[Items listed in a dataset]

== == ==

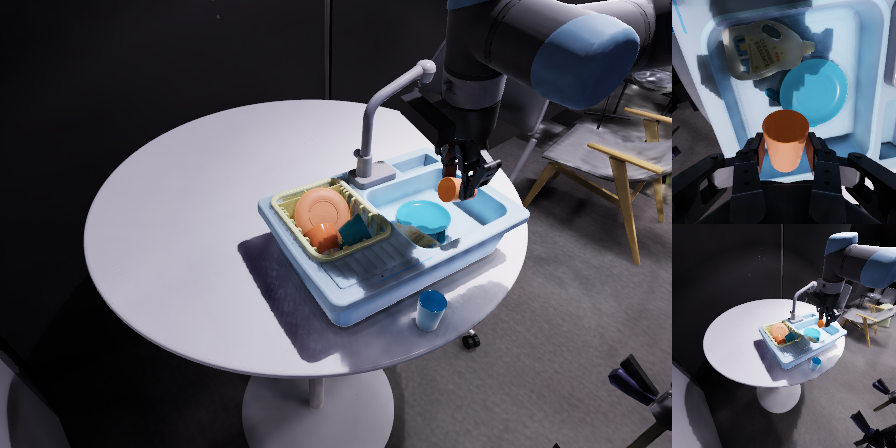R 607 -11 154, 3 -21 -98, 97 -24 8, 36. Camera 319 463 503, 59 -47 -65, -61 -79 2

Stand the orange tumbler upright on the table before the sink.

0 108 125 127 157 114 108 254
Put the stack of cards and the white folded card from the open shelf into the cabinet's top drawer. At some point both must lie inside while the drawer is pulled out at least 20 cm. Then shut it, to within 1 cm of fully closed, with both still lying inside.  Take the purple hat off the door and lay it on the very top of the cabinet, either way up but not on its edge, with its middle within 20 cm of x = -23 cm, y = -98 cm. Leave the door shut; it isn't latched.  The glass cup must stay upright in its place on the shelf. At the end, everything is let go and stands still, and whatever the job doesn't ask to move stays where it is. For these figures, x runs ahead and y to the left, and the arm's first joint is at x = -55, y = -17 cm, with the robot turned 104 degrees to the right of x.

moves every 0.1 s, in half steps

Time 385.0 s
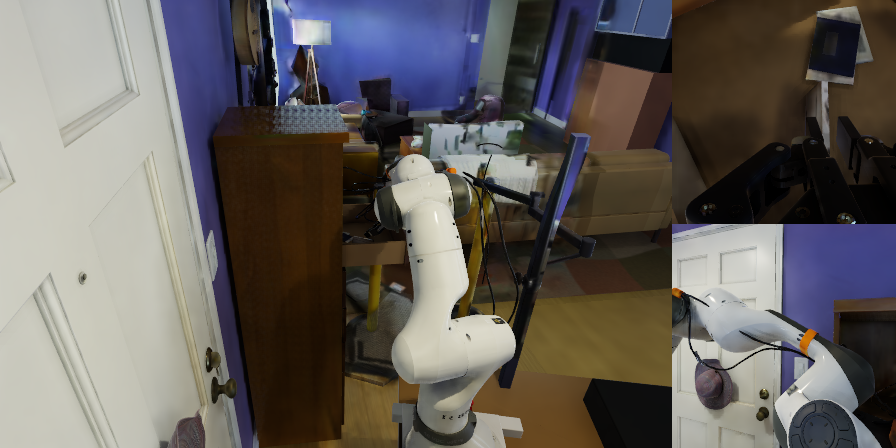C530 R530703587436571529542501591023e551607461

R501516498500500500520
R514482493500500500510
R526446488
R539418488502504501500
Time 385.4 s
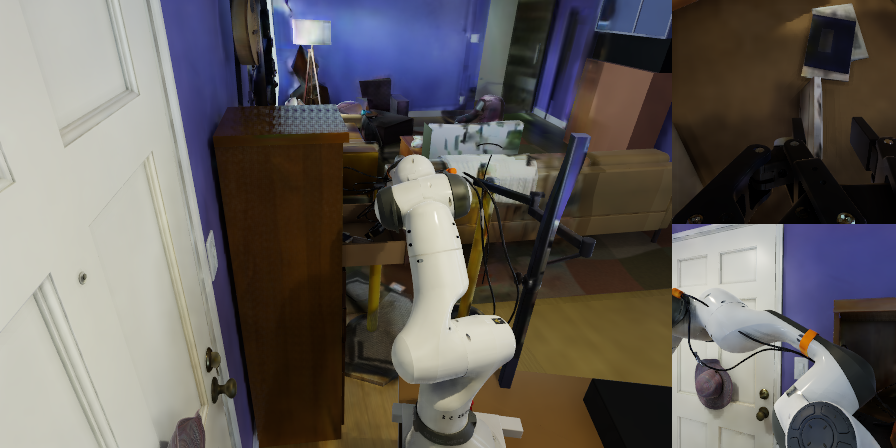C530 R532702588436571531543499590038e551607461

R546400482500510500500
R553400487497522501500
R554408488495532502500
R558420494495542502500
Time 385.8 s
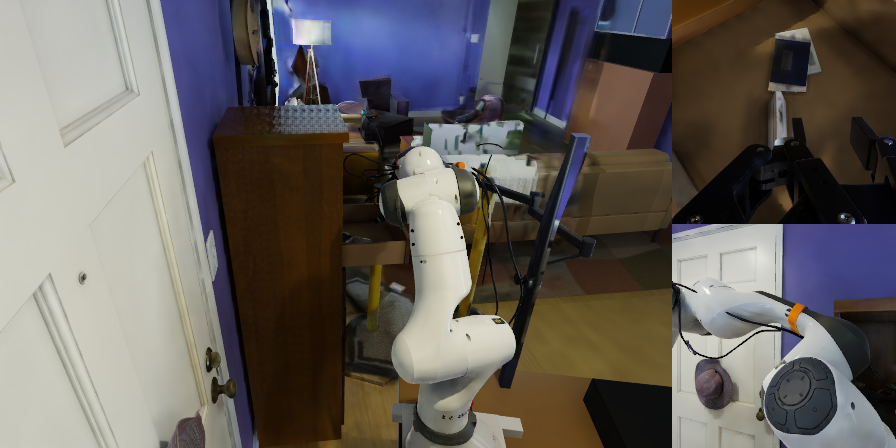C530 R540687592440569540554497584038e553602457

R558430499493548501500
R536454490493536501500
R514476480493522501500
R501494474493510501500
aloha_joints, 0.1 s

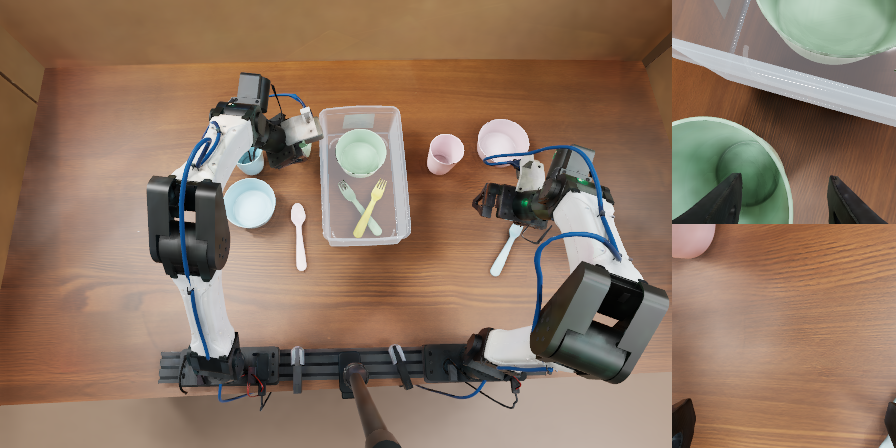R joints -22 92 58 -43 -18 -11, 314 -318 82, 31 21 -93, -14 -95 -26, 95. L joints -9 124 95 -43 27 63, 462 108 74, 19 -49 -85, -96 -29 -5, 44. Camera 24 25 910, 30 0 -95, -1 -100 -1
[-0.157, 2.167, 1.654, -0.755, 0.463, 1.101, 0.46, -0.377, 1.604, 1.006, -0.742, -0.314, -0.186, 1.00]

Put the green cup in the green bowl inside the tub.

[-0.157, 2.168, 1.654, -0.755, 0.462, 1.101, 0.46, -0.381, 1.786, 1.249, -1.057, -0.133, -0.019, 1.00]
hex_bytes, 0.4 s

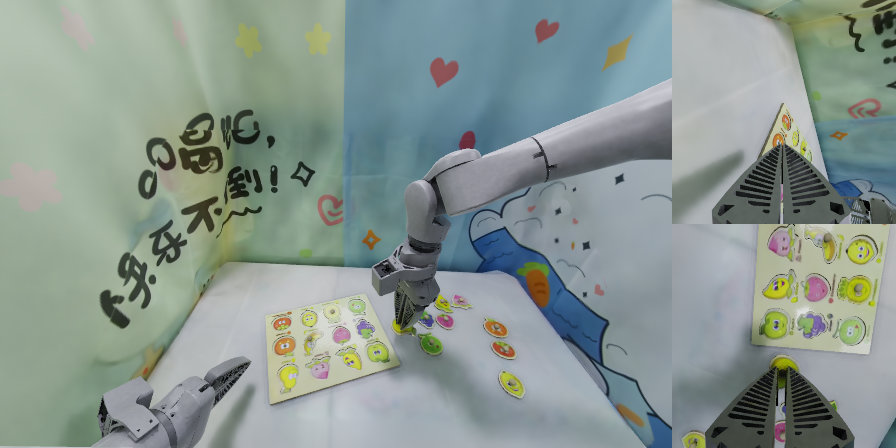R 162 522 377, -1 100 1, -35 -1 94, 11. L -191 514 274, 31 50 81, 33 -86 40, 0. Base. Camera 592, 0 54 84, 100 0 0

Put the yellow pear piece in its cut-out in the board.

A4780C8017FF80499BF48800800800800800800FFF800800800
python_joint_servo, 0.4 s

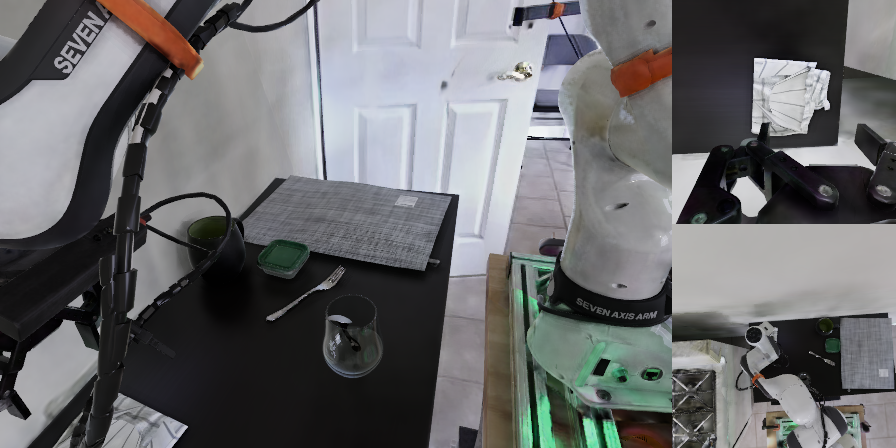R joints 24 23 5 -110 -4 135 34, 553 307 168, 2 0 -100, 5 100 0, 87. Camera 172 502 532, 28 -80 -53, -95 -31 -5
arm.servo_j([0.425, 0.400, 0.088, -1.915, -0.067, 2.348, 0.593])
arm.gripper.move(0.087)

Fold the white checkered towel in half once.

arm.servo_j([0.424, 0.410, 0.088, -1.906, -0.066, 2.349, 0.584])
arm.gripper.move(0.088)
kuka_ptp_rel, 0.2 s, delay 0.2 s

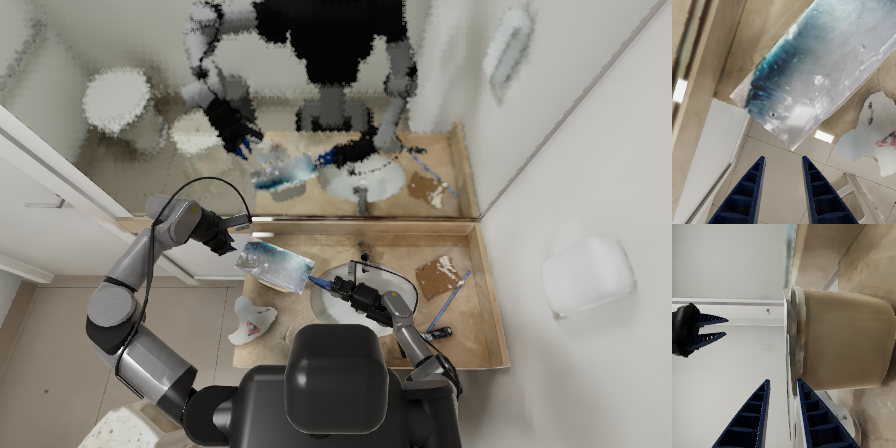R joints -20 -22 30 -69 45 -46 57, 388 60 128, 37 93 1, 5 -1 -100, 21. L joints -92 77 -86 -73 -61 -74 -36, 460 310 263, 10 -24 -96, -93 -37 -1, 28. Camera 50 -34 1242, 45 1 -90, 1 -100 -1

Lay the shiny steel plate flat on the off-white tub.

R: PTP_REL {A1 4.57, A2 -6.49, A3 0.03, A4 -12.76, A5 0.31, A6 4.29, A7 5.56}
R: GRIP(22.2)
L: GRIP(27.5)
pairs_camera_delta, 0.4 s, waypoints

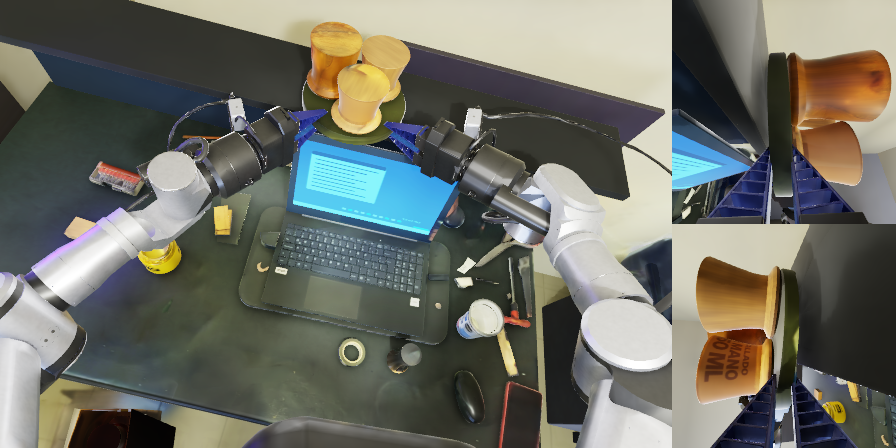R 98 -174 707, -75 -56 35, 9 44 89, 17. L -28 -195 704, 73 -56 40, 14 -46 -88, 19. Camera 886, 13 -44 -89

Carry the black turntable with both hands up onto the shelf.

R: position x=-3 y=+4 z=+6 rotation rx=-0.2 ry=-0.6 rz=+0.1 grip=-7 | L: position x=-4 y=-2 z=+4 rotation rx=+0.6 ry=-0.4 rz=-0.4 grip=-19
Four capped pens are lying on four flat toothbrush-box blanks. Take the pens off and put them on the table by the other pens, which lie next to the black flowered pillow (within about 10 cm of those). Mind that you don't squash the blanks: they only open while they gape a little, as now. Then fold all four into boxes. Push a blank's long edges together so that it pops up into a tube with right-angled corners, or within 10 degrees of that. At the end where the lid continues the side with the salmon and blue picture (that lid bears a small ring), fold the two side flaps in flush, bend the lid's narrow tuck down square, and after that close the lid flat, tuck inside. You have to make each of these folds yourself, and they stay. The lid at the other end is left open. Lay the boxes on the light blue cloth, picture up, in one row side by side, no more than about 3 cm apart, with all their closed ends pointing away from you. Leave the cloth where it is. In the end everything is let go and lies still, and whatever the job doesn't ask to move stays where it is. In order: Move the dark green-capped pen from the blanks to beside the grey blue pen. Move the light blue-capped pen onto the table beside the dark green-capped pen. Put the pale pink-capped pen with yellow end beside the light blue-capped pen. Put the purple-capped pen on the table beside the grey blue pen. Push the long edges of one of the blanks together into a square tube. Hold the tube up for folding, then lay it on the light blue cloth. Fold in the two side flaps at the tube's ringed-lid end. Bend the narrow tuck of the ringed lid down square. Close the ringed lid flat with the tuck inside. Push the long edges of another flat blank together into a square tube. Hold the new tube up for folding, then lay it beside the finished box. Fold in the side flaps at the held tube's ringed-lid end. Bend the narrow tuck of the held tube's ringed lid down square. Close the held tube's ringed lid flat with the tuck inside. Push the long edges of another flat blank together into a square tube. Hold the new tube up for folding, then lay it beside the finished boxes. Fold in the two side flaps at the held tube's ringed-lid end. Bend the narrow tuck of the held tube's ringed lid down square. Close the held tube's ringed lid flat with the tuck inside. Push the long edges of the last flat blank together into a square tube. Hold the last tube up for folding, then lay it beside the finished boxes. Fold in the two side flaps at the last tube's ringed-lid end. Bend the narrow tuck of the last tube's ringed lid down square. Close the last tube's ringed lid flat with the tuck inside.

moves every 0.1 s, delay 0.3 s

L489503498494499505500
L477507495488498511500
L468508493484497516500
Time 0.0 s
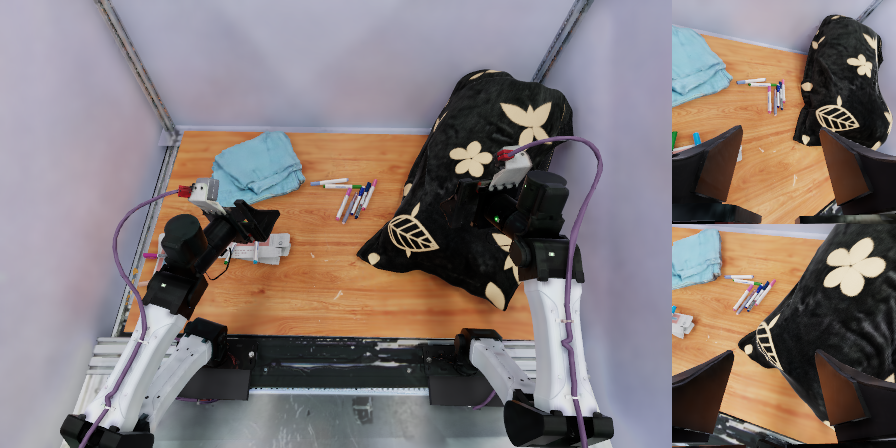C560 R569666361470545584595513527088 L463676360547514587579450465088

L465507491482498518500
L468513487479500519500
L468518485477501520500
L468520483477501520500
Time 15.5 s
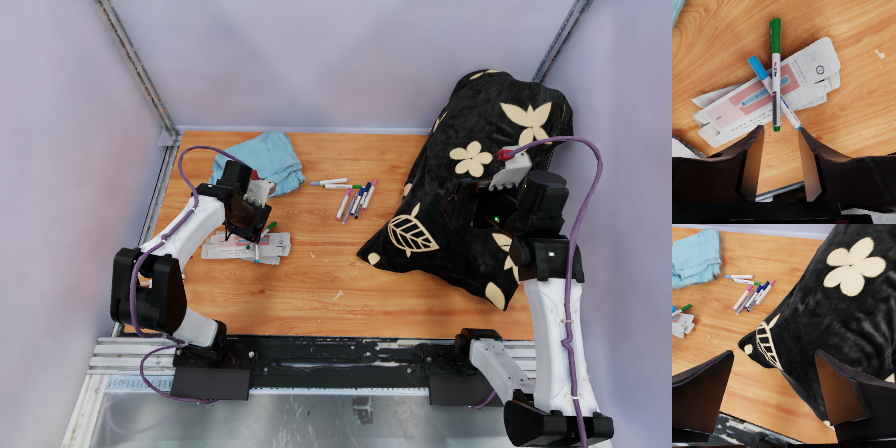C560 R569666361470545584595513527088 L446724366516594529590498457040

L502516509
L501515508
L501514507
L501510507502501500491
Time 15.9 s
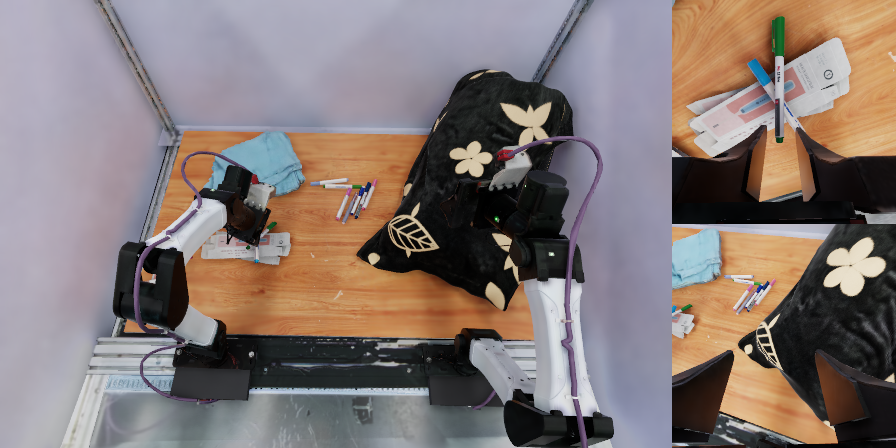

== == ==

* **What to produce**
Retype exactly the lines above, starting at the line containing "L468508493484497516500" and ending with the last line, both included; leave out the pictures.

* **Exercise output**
L468508493484497516500
Time 0.0 s
C560 R569666361470545584595513527088 L463676360547514587579450465088

L465507491482498518500
L468513487479500519500
L468518485477501520500
L468520483477501520500
Time 15.5 s
C560 R569666361470545584595513527088 L446724366516594529590498457040

L502516509
L501515508
L501514507
L501510507502501500491
Time 15.9 s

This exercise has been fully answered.